Washington, D.C. 20549
Re: Stryker Corporation - Form 8-A
Gentlemen:
Enclosed please find a Form 8-A, with respect to the
Common Stock, $.10 par value (the "Common Stock"), of Stryker
Corporation. Stryker Corporation is required to file reports
pursuant to Section 13 of the Securities Exchange Act of 1934.
Application has been made to list the Common Stock on the New
York Stock Exchange (the "Exchange"). The Common Stock currently
trades on The Nasdaq Stock Market.
In addition, please consider this a request for
acceleration. It is my understanding that the registration will
not be effective until the Securities and Exchange Commission has
been notified by the Exchange that the Common Stock has been
approved by the Exchange for listing and registration. We
presently expect that to occur on July 22, 1997.
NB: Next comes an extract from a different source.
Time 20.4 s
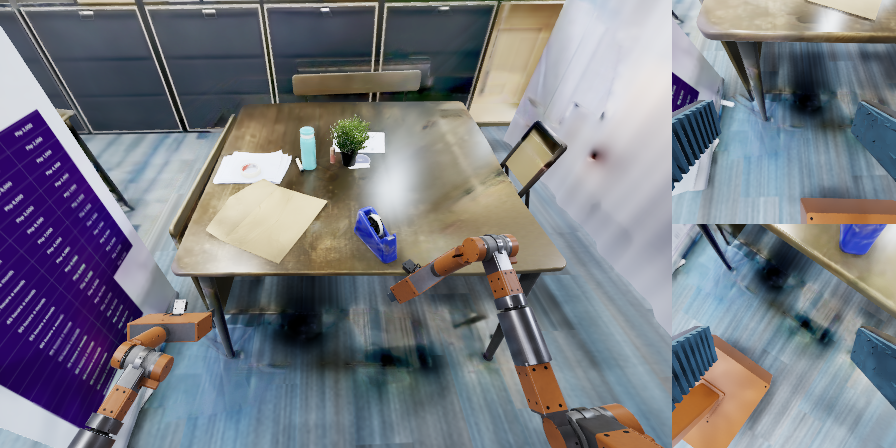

Please feel free to contact our counsel, John H. Denne,
of Whitman Breed Abbott & Morgan at 212-351-3207 with any
questions. Thank you.
Sincerely,
STRYKER CORPORATION
/s/ DAVID J. SIMPSON
David J. Simpson
Vice President, Chief Financial
Officer and Secretary
cc: New York Stock Exchange
(with one manually signed
copy of the Form 8-A)
DJS/vlg
Enclosure
SECURITIES AND EXCHANGE COMMISSION
Washington, D.C. 20549
FORM 8 - A
FOR REGISTRATION OF CERTAIN CLASSES OF SECURITIES
PURSUANT TO SECTION 12(b) OR (g) OF THE
SECURITIES EXCHANGE ACT OF 1934
STRYKER CORPORATION
(Exact name of registrant as specified in its charter)
Michigan 38-1239739
(State of Incorporation (IRS Employer
or organization) Identification No.)
P.O. Box 4085
Kalamazoo, Michigan 49003-4085
(616) 385-2600
(Address of principal executive offices)
Securities to be registered pursuant to Section 12(b) of the Act:
Title of each class to Name of each exchange on which
be registered each class is to be registered
- ----------------------------- ---------------------------
Common Stock, $.10 Par Value New York Stock Exchange
Securities to be registered pursuant to Section 12(g) of the Act:
None
(Title of Class)
ITEM 1. DESCRIPTION OF REGISTRANT'S SECURITIES TO BE REGISTERED
Common Stock $.10 Par Value
----------------------------
The capital stock of Stryker Corporation (the "Company"
or "Registrant") to be registered on the New York Stock Exchange,
Inc. (the "Exchange"), is the Registrant's Common Stock with a
par value of $.10 per share. A summary of the rights,
preferences, privileges and priorities of the Common Stock is set
forth below:
Voting Rights. Each holder of Common Stock is entitled
to one vote per share for the election of directors and for all
other matters submitted to a vote of stockholders. There is no
provision for cumulative voting.
Dividends. The Common Stock is entitled to dividends
out of funds legally available therefor, as and when declared by
the Board of Directors of the Company, subject to the
preferential rights of the holders of any outstanding Preferred
Stock. No dividends may be declared or paid on the Common Stock
unless all required dividend payments have been paid on any
Preferred Stock then outstanding and having a preference.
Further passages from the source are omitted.